Eventually, Hasselbeck not only got his job back but also became one of the best quarterbacks in the NFL. He helped lead the Seahawks to Super Bowl XL and went to multiple Pro Bowls.
"He's the guy I spent all my time with," Hasselbeck said during the pinnacle of his career as the Seahawks' quarterback. "I know for sure that he does not get the credit he deserves for that. It wasn't always fun, it wasn't always easy, and he rode me really hard when I first got here. But he's a great coach and a great offensive mind. We really get along really well now."
While Zorn took pride in Hasselbeck's rise to success, he experienced several other emotions as well during the historic run to Super Bowl XL. As the quarterback who started it all, Zorn basked in the glory of seeing the Seahawks make it to the ultimate game.
"What I enjoyed was that all the older guys, guys that I had played with, they were as excited as I was," Zorn said. "For me, it was even more of a joy because I was on the inside. I got to go to all the meetings. I got to be there and experience it. But there were a lot of others (outside of the locker room) that were able to experience it with us."
And as for his 1976 notion that the expansion Seahawks were not that far away from the Super Bowl?

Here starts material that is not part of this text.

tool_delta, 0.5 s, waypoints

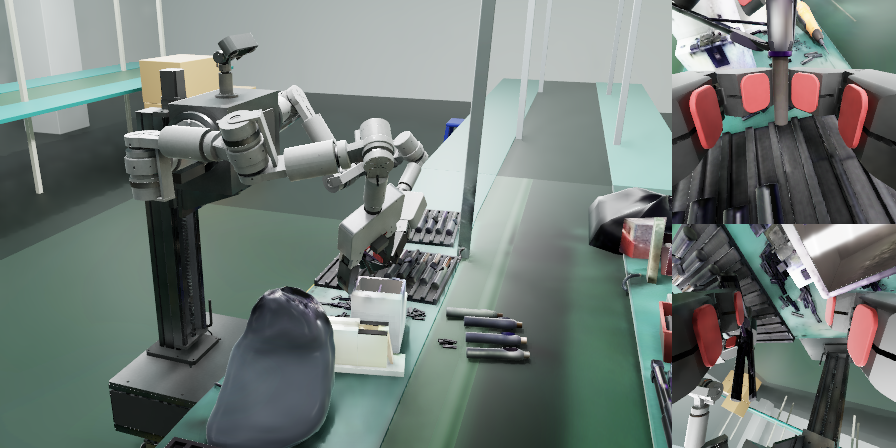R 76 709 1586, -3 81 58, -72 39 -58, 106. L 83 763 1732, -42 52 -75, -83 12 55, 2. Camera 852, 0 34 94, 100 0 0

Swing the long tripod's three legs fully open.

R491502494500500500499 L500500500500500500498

"What I know now, after going to the Super Bowl in 2005, is that it's really hard to get there," he said more than 30 years after playing in his first game as a Seahawk. "It's really hard -- a lot harder than we thought back then."
In 2008, Zorn took on an entirely new challenge after being named head coach of the Washington Redskins, a stint that lasted two years. In 2011, he is back coaching quarterbacks with the Kansas City Chiefs. Those who remember Zorn's early days as quarterback of a fledgling franchise know that he's up for just about any challenge put in front of him.